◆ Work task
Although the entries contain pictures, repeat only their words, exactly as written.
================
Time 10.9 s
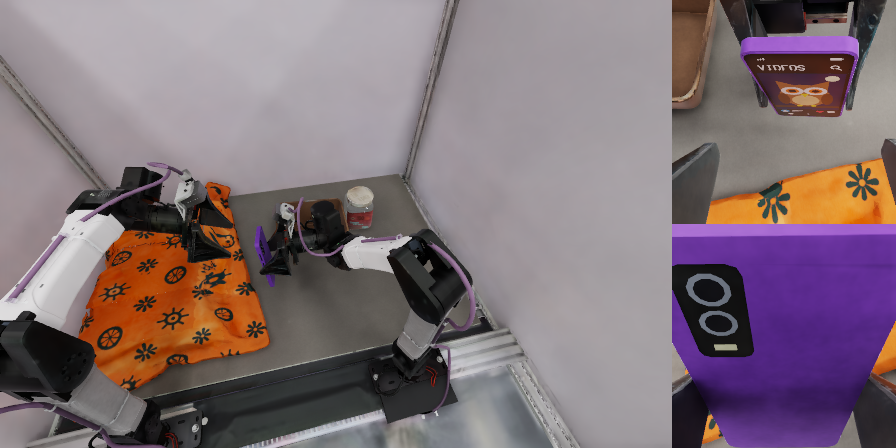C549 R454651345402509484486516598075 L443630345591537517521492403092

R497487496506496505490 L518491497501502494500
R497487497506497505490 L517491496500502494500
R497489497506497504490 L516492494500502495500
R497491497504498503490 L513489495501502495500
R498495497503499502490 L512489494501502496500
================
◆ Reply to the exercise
Time 10.9 s
C549 R454651345402509484486516598075 L443630345591537517521492403092

R497487496506496505490 L518491497501502494500
R497487497506497505490 L517491496500502494500
R497489497506497504490 L516492494500502495500
R497491497504498503490 L513489495501502495500
R498495497503499502490 L512489494501502496500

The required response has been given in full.